Given that these directly elected figures look like becoming an increasingly important part of how England is governed, it is crucial that they come to power with as much democratic legitimacy as possible, something that can be facilitated by the voting system used to elect them.
They changed the way we elect the Mayors
Between 2000-2022, Combined Authority mayors, along with the Mayor of London, were elected via the Supplementary Vote (SV) system, where voters are able to give a first preference and second preference vote. If no candidate reached 50% of first preference votes, then the top two candidates would go through to a second round, where the second preference votes of eliminated candidates were examined and any cast in favour of either of the top two candidates distributed accordingly.
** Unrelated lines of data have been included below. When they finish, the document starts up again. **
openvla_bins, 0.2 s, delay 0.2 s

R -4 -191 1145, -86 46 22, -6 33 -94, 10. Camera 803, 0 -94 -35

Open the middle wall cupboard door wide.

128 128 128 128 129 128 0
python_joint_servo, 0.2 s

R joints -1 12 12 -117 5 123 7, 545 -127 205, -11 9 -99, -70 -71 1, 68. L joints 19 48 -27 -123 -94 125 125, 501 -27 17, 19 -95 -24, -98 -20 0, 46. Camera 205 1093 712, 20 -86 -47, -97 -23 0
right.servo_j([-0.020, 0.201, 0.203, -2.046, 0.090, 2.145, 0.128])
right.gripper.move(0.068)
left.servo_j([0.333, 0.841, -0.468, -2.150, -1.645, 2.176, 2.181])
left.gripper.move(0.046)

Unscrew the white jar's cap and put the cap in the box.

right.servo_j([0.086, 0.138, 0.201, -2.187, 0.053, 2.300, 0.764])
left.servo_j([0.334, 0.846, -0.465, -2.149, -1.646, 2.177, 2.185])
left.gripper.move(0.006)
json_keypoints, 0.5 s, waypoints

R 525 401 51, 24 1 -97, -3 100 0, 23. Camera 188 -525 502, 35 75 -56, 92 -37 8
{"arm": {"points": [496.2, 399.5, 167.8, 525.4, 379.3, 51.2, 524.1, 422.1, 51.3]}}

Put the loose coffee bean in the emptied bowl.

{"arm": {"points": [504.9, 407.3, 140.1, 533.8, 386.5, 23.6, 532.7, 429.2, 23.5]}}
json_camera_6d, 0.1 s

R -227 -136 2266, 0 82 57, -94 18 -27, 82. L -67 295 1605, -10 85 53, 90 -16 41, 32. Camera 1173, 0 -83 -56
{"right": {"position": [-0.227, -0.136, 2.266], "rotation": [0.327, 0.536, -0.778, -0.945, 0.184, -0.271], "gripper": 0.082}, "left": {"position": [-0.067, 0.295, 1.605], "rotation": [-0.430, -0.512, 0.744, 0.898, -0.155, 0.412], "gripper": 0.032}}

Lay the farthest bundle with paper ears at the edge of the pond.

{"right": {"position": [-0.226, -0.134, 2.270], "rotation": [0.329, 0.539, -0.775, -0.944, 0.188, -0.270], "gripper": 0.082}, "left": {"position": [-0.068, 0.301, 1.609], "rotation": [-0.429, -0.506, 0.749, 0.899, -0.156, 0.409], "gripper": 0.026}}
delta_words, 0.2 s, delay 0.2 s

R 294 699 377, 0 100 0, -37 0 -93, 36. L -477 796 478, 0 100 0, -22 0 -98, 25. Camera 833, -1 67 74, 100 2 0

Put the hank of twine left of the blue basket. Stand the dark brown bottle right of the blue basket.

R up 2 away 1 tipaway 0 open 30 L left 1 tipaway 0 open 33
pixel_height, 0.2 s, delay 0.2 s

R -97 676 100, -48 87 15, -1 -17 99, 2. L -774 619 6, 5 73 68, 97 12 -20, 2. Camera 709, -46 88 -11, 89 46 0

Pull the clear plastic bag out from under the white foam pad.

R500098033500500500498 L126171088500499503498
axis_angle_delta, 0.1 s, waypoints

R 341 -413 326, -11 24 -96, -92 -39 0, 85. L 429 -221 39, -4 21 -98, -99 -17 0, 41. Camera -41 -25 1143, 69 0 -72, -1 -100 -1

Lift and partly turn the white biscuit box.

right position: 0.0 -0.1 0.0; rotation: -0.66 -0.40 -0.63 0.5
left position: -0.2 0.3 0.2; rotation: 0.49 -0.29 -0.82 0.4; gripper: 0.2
In 21 Combined Authority mayoral contests (including Mayor of London elections) conducted under SV, only once did the combined first and second preference votes of the winning candidate fall below 40% of all voters. Indeed, apart from that one exception in a particularly fragmented contest, the lowest combined first and second preference vote share of a winning candidate was received by the Conservative candidate in the 2017 Cambridgeshire & Peterborough mayoral election. They got the backing of 44.3% of all voters across first and second preferences.
First Past the Post means Mayors can sneak in on low support
Unfortunately, the previous UK government’s Elections Act 2022 changed the way mayors are elected, moving from the Supplementary Vote to First Past The Post (FPTP).
The first Combined Authority mayoral elections held under FPTP took place in 2024 and the consequences in terms of democratic legitimacy became immediately obvious. Five of the ten mayors up for election won power with vote shares lower than the Conservative candidate in the 2017 Cambridgeshire & Peterborough contest. Indeed, two mayors were elected with the support of fewer than 40% of all voters, including the Labour candidate in York & North Yorkshire, who was elected with the support of 35.1% of voters, the lowest support of any Combined Authority mayor to date.
As both Professor Rob Ford and Peter Kellner have noted, the highly fractured nature of current party support in Britain and the fact that multiple parties have a genuine chance of winning in each of the four Combined Authority mayoral elections that take place next week, makes it highly likely that a mayor well be elected with less public backing than the Labour candidate in York & North Yorkshire in 2024. It is even possible that mayors could be elected with the backing of fewer than 30% of voters.
We will keep a close eye on the results of the Combined Authority mayoral elections and use them as evidence to urge the government that these should be the last mayors elected under FPTP. A return to the Supplementary Vote is a minimum requirement, but ideally, the government should legislate for mayors to be elected via the Alternative Vote (AV). This would give voters the option to preference as many candidates as they wish, reduce wasted votes and ensure the winning candidate has the widest possible public backing.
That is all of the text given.